Here we can see an abnormal network in which most of edges are connected with it’s company contacts, and the edge with highest weight is connected with it’s company contracts.

4.1.3 Network of “Kerala S.A.”

Filter edges and then Extract nodes

Show the code

edges3 <- mc3_edges %>% 
  filter(grepl(top10_contacts[3],source)) %>%
  group_by(source,target,type) %>%
  summarise(weight=sum(weight)) %>%
  drop_na(weight) %>%
  ungroup()

Show the code

nodes3_extract <- rbind(edges3 %>%
                           rename(id=source)%>%
                             mutate(group='company') %>% 
                             select(id,group)%>%
                             distinct(),
                         edges3 %>%
                           rename(id=target) %>%
                           rename(group=type) %>%
                           select(id,group) %>%
                           distinct())

Building network model

Show the code

graph3 <- tbl_graph(nodes = nodes3_extract,
                       edges = edges3,
                       directed = FALSE) %>%
  mutate(between = centrality_betweenness(),
         close = centrality_closeness(),
         degree = centrality_degree())

Show the code

graph3 %>%
    ggraph(layout = "kk") +
  geom_edge_link(aes(width=weight,color=type)) +
  scale_edge_width(range = c(0.5,3)) +
  geom_node_point(aes(size = degree,
                  color = group)) + 
  scale_size_continuous(range=c(1,5))+
  geom_node_text(aes(filter=degree >= 3, label=id), show.legend = FALSE, size=4) +
  theme_graph()

Caution Here:

Similar anomalies as previous one.

4.2 Nodes categorization by company ID:

4.2.1 Extract id text and preprocessing.

Word tokenization with punctuation and no lowercasing

Show the code

tidy_nodes <- mc3_nodes %>%
  unnest_tokens(word, id, to_lower = TRUE, strip_punct = TRUE,drop = FALSE)

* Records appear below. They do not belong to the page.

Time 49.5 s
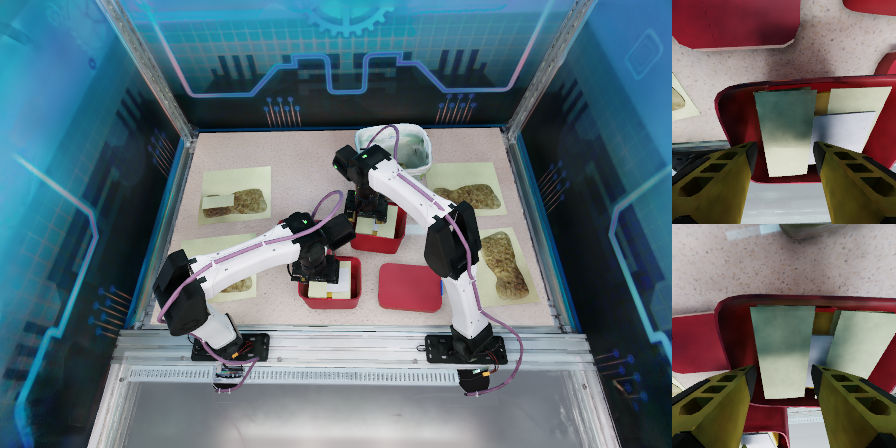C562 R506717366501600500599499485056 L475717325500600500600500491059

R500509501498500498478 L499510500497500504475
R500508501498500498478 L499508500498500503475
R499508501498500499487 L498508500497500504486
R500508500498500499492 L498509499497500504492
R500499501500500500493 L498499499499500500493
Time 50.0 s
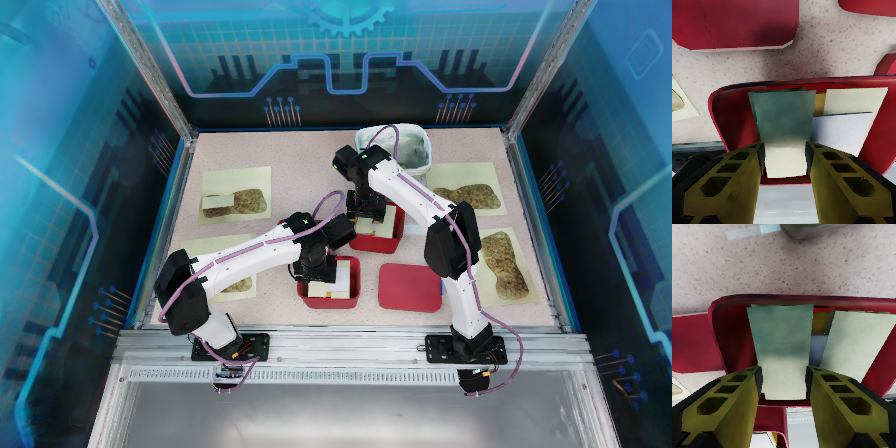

Customize stop words and Remove stop words

Show the code

# Create a list of custom stopwords that should be added
word <- c("llc","plc","ltd","inc","de","del","company","corporation","liability")
lexicon <-  rep("custom", times=length(word))

# Create a dataframe from the two vectors above
mystopwords <- data.frame(word, lexicon)
names(mystopwords) <- c("word", "lexicon")

# Add the dataframe to stop_words df that exists in the library stopwords
stop_words <-  dplyr::bind_rows(stop_words, mystopwords)

Show the code

stopwords_removed <- tidy_nodes %>% 
  anti_join(stop_words)

Notes:

Here need to customize stop words to include some company suffixes.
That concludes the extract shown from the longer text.